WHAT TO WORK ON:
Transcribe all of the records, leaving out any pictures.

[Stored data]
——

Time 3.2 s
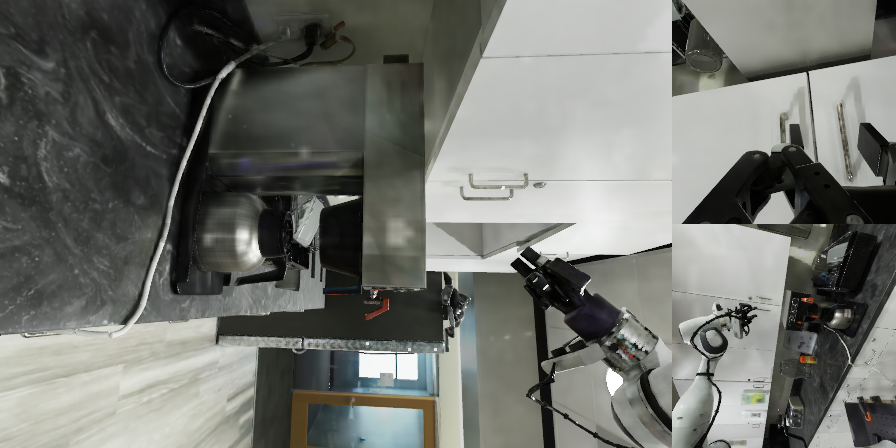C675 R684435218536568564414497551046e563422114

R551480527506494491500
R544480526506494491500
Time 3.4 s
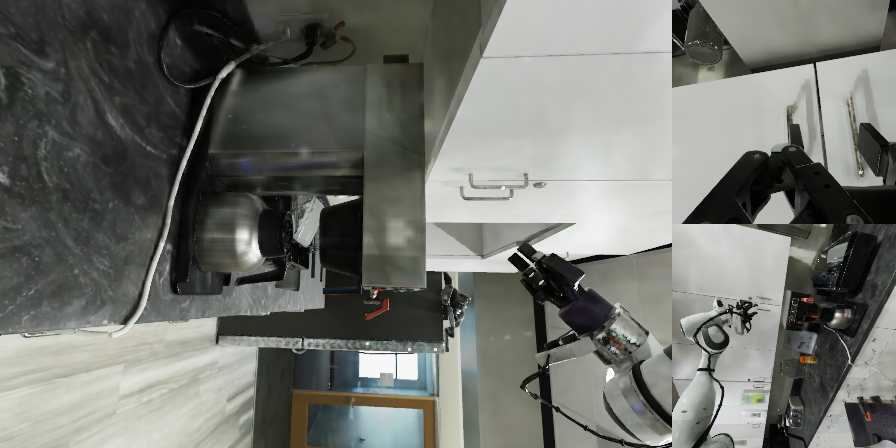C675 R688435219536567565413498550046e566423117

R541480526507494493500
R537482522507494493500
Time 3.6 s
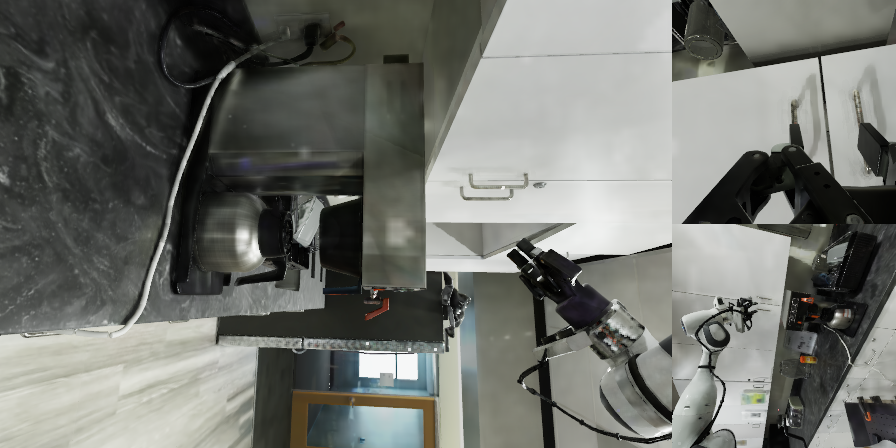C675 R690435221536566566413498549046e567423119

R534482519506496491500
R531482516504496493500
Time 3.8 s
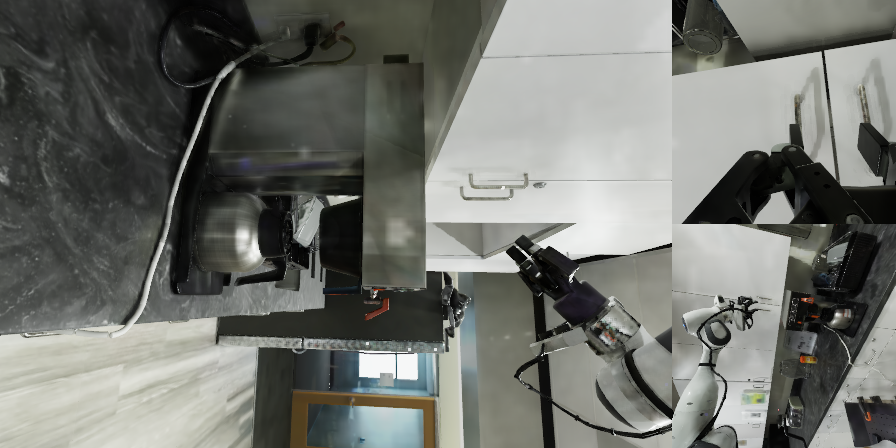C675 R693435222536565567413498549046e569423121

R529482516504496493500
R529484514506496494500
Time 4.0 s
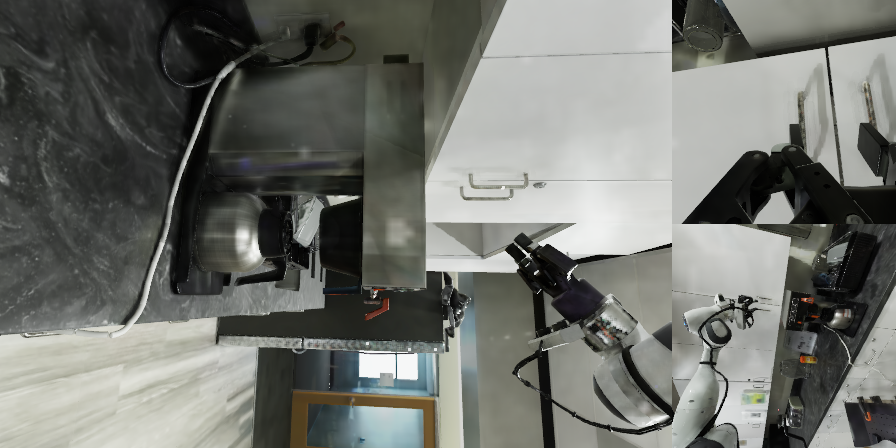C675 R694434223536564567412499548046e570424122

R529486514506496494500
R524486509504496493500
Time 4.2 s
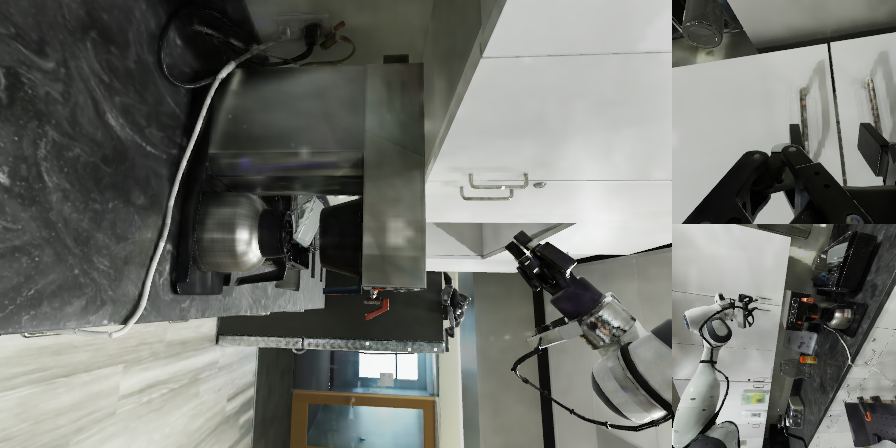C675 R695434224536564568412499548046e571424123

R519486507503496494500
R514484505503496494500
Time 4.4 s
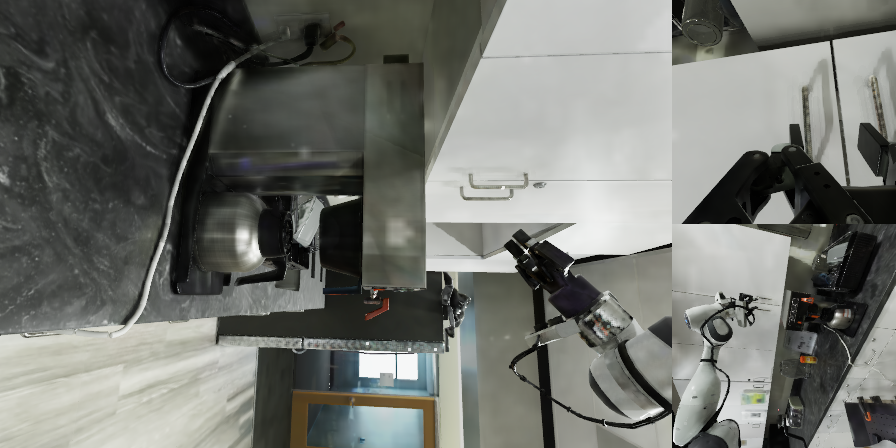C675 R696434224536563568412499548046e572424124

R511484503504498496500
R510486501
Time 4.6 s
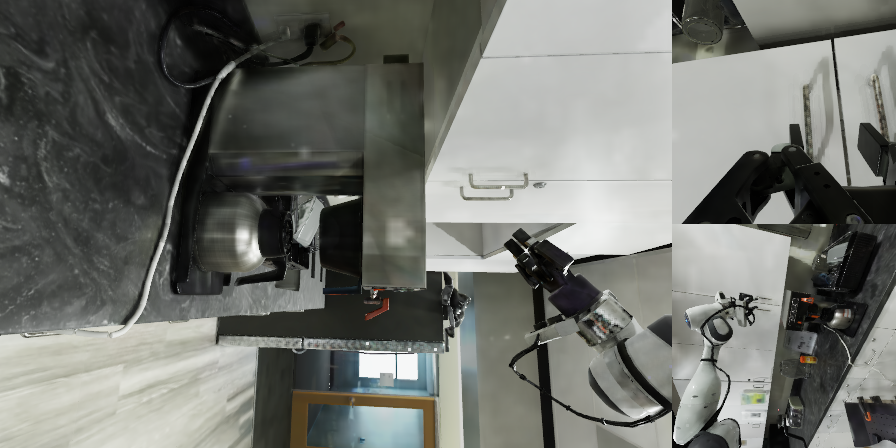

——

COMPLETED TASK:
Time 3.2 s
C675 R684435218536568564414497551046e563422114

R551480527506494491500
R544480526506494491500
Time 3.4 s
C675 R688435219536567565413498550046e566423117

R541480526507494493500
R537482522507494493500
Time 3.6 s
C675 R690435221536566566413498549046e567423119

R534482519506496491500
R531482516504496493500
Time 3.8 s
C675 R693435222536565567413498549046e569423121

R529482516504496493500
R529484514506496494500
Time 4.0 s
C675 R694434223536564567412499548046e570424122

R529486514506496494500
R524486509504496493500
Time 4.2 s
C675 R695434224536564568412499548046e571424123

R519486507503496494500
R514484505503496494500
Time 4.4 s
C675 R696434224536563568412499548046e572424124

R511484503504498496500
R510486501
Time 4.6 s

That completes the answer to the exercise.